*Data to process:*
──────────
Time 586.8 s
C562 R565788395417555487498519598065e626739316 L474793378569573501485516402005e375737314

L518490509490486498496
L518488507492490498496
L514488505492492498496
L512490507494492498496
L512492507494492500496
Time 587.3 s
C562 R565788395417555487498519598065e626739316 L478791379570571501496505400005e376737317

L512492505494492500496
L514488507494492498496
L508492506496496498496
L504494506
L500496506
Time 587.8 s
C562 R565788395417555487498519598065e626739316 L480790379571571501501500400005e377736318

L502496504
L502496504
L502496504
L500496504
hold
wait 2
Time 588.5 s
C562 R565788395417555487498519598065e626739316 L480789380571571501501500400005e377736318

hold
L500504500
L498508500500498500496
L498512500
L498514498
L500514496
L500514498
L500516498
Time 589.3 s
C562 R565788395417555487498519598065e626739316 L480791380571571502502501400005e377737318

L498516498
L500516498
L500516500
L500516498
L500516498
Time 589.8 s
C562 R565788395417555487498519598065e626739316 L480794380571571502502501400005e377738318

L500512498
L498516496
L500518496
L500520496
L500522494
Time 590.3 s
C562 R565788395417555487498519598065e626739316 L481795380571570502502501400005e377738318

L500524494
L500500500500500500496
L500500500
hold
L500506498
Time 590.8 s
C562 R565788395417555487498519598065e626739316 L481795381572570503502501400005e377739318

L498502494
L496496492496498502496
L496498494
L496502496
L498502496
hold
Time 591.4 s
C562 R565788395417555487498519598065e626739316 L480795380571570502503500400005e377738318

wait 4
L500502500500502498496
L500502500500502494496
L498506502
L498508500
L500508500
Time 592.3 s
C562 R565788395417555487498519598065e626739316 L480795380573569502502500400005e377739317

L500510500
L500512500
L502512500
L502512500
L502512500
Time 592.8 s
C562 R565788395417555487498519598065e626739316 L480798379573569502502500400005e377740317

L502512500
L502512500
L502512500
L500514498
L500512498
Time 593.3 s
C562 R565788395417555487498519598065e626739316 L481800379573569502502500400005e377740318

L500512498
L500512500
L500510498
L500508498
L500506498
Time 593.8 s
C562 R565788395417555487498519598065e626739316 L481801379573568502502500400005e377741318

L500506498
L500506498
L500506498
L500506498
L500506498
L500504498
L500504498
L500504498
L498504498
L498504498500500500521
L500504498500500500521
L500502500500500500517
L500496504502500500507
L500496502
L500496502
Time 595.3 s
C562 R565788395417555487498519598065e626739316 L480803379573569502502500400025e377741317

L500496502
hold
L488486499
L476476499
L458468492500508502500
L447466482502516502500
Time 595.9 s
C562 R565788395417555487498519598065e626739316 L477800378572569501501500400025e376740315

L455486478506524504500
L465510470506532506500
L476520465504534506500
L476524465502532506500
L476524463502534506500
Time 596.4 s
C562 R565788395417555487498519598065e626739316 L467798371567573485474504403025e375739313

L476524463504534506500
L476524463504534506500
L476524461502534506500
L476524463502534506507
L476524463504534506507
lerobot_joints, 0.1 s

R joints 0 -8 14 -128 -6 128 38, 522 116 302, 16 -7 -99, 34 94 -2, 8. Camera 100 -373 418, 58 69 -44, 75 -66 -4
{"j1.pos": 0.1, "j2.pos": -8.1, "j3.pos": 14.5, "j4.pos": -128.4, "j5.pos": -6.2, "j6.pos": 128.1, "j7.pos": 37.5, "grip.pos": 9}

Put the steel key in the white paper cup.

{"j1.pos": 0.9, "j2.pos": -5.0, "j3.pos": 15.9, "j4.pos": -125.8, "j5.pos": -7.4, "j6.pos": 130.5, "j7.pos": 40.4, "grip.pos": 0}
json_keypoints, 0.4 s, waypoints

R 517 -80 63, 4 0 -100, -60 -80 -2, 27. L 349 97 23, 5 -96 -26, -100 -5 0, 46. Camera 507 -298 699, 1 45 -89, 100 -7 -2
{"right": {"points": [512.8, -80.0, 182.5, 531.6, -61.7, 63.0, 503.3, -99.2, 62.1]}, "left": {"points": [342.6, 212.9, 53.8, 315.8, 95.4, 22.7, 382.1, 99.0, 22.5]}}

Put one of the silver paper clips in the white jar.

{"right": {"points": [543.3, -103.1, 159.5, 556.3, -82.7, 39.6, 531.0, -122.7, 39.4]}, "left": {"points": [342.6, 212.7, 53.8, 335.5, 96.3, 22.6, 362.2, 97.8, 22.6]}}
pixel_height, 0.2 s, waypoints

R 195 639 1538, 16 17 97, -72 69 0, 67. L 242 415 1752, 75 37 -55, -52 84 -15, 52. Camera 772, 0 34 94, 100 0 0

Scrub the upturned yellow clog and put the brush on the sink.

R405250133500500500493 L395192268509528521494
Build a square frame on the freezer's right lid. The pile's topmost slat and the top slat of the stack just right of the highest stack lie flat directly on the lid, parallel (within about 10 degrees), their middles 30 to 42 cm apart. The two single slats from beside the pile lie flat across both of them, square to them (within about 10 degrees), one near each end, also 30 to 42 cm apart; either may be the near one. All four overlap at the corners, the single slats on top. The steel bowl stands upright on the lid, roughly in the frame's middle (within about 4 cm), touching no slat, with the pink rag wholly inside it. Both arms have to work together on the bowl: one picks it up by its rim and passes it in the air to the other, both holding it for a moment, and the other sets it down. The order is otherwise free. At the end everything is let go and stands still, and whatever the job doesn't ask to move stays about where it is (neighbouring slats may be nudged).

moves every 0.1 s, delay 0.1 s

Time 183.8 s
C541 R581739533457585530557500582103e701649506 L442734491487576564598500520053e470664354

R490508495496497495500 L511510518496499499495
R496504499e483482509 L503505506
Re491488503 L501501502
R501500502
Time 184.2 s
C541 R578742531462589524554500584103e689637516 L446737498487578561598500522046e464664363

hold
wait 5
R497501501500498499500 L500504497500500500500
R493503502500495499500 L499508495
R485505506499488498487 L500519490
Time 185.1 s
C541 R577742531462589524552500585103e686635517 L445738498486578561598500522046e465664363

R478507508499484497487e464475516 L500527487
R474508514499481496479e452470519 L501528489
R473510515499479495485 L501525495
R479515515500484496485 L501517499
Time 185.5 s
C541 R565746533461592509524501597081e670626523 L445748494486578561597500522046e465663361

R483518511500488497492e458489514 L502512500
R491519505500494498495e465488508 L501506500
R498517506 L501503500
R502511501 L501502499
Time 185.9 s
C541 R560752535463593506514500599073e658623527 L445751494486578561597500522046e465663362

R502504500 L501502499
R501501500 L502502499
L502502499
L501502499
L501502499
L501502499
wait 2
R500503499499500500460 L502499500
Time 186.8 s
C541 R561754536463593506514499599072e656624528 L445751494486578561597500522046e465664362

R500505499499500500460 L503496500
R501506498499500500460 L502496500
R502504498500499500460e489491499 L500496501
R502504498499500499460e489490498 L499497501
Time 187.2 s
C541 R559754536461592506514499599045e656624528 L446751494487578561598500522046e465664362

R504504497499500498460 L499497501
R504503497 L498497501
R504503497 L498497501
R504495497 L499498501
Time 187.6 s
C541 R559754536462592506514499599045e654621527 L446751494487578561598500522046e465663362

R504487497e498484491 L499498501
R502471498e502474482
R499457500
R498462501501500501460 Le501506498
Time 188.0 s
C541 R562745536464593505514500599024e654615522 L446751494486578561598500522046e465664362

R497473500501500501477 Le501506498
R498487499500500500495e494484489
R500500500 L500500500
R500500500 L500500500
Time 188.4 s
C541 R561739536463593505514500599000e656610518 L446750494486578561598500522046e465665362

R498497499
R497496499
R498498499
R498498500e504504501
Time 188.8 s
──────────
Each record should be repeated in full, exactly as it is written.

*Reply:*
Time 586.8 s
C562 R565788395417555487498519598065e626739316 L474793378569573501485516402005e375737314

L518490509490486498496
L518488507492490498496
L514488505492492498496
L512490507494492498496
L512492507494492500496
Time 587.3 s
C562 R565788395417555487498519598065e626739316 L478791379570571501496505400005e376737317

L512492505494492500496
L514488507494492498496
L508492506496496498496
L504494506
L500496506
Time 587.8 s
C562 R565788395417555487498519598065e626739316 L480790379571571501501500400005e377736318

L502496504
L502496504
L502496504
L500496504
hold
wait 2
Time 588.5 s
C562 R565788395417555487498519598065e626739316 L480789380571571501501500400005e377736318

hold
L500504500
L498508500500498500496
L498512500
L498514498
L500514496
L500514498
L500516498
Time 589.3 s
C562 R565788395417555487498519598065e626739316 L480791380571571502502501400005e377737318

L498516498
L500516498
L500516500
L500516498
L500516498
Time 589.8 s
C562 R565788395417555487498519598065e626739316 L480794380571571502502501400005e377738318

L500512498
L498516496
L500518496
L500520496
L500522494
Time 590.3 s
C562 R565788395417555487498519598065e626739316 L481795380571570502502501400005e377738318

L500524494
L500500500500500500496
L500500500
hold
L500506498
Time 590.8 s
C562 R565788395417555487498519598065e626739316 L481795381572570503502501400005e377739318

L498502494
L496496492496498502496
L496498494
L496502496
L498502496
hold
Time 591.4 s
C562 R565788395417555487498519598065e626739316 L480795380571570502503500400005e377738318

wait 4
L500502500500502498496
L500502500500502494496
L498506502
L498508500
L500508500
Time 592.3 s
C562 R565788395417555487498519598065e626739316 L480795380573569502502500400005e377739317

L500510500
L500512500
L502512500
L502512500
L502512500
Time 592.8 s
C562 R565788395417555487498519598065e626739316 L480798379573569502502500400005e377740317

L502512500
L502512500
L502512500
L500514498
L500512498
Time 593.3 s
C562 R565788395417555487498519598065e626739316 L481800379573569502502500400005e377740318

L500512498
L500512500
L500510498
L500508498
L500506498
Time 593.8 s
C562 R565788395417555487498519598065e626739316 L481801379573568502502500400005e377741318

L500506498
L500506498
L500506498
L500506498
L500506498
L500504498
L500504498
L500504498
L498504498
L498504498500500500521
L500504498500500500521
L500502500500500500517
L500496504502500500507
L500496502
L500496502
Time 595.3 s
C562 R565788395417555487498519598065e626739316 L480803379573569502502500400025e377741317

L500496502
hold
L488486499
L476476499
L458468492500508502500
L447466482502516502500
Time 595.9 s
C562 R565788395417555487498519598065e626739316 L477800378572569501501500400025e376740315

L455486478506524504500
L465510470506532506500
L476520465504534506500
L476524465502532506500
L476524463502534506500
Time 596.4 s
C562 R565788395417555487498519598065e626739316 L467798371567573485474504403025e375739313

L476524463504534506500
L476524463504534506500
L476524461502534506500
L476524463502534506507
L476524463504534506507
lerobot_joints, 0.1 s

R joints 0 -8 14 -128 -6 128 38, 522 116 302, 16 -7 -99, 34 94 -2, 8. Camera 100 -373 418, 58 69 -44, 75 -66 -4
{"j1.pos": 0.1, "j2.pos": -8.1, "j3.pos": 14.5, "j4.pos": -128.4, "j5.pos": -6.2, "j6.pos": 128.1, "j7.pos": 37.5, "grip.pos": 9}

Put the steel key in the white paper cup.

{"j1.pos": 0.9, "j2.pos": -5.0, "j3.pos": 15.9, "j4.pos": -125.8, "j5.pos": -7.4, "j6.pos": 130.5, "j7.pos": 40.4, "grip.pos": 0}
json_keypoints, 0.4 s, waypoints

R 517 -80 63, 4 0 -100, -60 -80 -2, 27. L 349 97 23, 5 -96 -26, -100 -5 0, 46. Camera 507 -298 699, 1 45 -89, 100 -7 -2
{"right": {"points": [512.8, -80.0, 182.5, 531.6, -61.7, 63.0, 503.3, -99.2, 62.1]}, "left": {"points": [342.6, 212.9, 53.8, 315.8, 95.4, 22.7, 382.1, 99.0, 22.5]}}

Put one of the silver paper clips in the white jar.

{"right": {"points": [543.3, -103.1, 159.5, 556.3, -82.7, 39.6, 531.0, -122.7, 39.4]}, "left": {"points": [342.6, 212.7, 53.8, 335.5, 96.3, 22.6, 362.2, 97.8, 22.6]}}
pixel_height, 0.2 s, waypoints

R 195 639 1538, 16 17 97, -72 69 0, 67. L 242 415 1752, 75 37 -55, -52 84 -15, 52. Camera 772, 0 34 94, 100 0 0

Scrub the upturned yellow clog and put the brush on the sink.

R405250133500500500493 L395192268509528521494
Build a square frame on the freezer's right lid. The pile's topmost slat and the top slat of the stack just right of the highest stack lie flat directly on the lid, parallel (within about 10 degrees), their middles 30 to 42 cm apart. The two single slats from beside the pile lie flat across both of them, square to them (within about 10 degrees), one near each end, also 30 to 42 cm apart; either may be the near one. All four overlap at the corners, the single slats on top. The steel bowl stands upright on the lid, roughly in the frame's middle (within about 4 cm), touching no slat, with the pink rag wholly inside it. Both arms have to work together on the bowl: one picks it up by its rim and passes it in the air to the other, both holding it for a moment, and the other sets it down. The order is otherwise free. At the end everything is let go and stands still, and whatever the job doesn't ask to move stays about where it is (neighbouring slats may be nudged).

moves every 0.1 s, delay 0.1 s

Time 183.8 s
C541 R581739533457585530557500582103e701649506 L442734491487576564598500520053e470664354

R490508495496497495500 L511510518496499499495
R496504499e483482509 L503505506
Re491488503 L501501502
R501500502
Time 184.2 s
C541 R578742531462589524554500584103e689637516 L446737498487578561598500522046e464664363

hold
wait 5
R497501501500498499500 L500504497500500500500
R493503502500495499500 L499508495
R485505506499488498487 L500519490
Time 185.1 s
C541 R577742531462589524552500585103e686635517 L445738498486578561598500522046e465664363

R478507508499484497487e464475516 L500527487
R474508514499481496479e452470519 L501528489
R473510515499479495485 L501525495
R479515515500484496485 L501517499
Time 185.5 s
C541 R565746533461592509524501597081e670626523 L445748494486578561597500522046e465663361

R483518511500488497492e458489514 L502512500
R491519505500494498495e465488508 L501506500
R498517506 L501503500
R502511501 L501502499
Time 185.9 s
C541 R560752535463593506514500599073e658623527 L445751494486578561597500522046e465663362

R502504500 L501502499
R501501500 L502502499
L502502499
L501502499
L501502499
L501502499
wait 2
R500503499499500500460 L502499500
Time 186.8 s
C541 R561754536463593506514499599072e656624528 L445751494486578561597500522046e465664362

R500505499499500500460 L503496500
R501506498499500500460 L502496500
R502504498500499500460e489491499 L500496501
R502504498499500499460e489490498 L499497501
Time 187.2 s
C541 R559754536461592506514499599045e656624528 L446751494487578561598500522046e465664362

R504504497499500498460 L499497501
R504503497 L498497501
R504503497 L498497501
R504495497 L499498501
Time 187.6 s
C541 R559754536462592506514499599045e654621527 L446751494487578561598500522046e465663362

R504487497e498484491 L499498501
R502471498e502474482
R499457500
R498462501501500501460 Le501506498
Time 188.0 s
C541 R562745536464593505514500599024e654615522 L446751494486578561598500522046e465664362

R497473500501500501477 Le501506498
R498487499500500500495e494484489
R500500500 L500500500
R500500500 L500500500
Time 188.4 s
C541 R561739536463593505514500599000e656610518 L446750494486578561598500522046e465665362

R498497499
R497496499
R498498499
R498498500e504504501
Time 188.8 s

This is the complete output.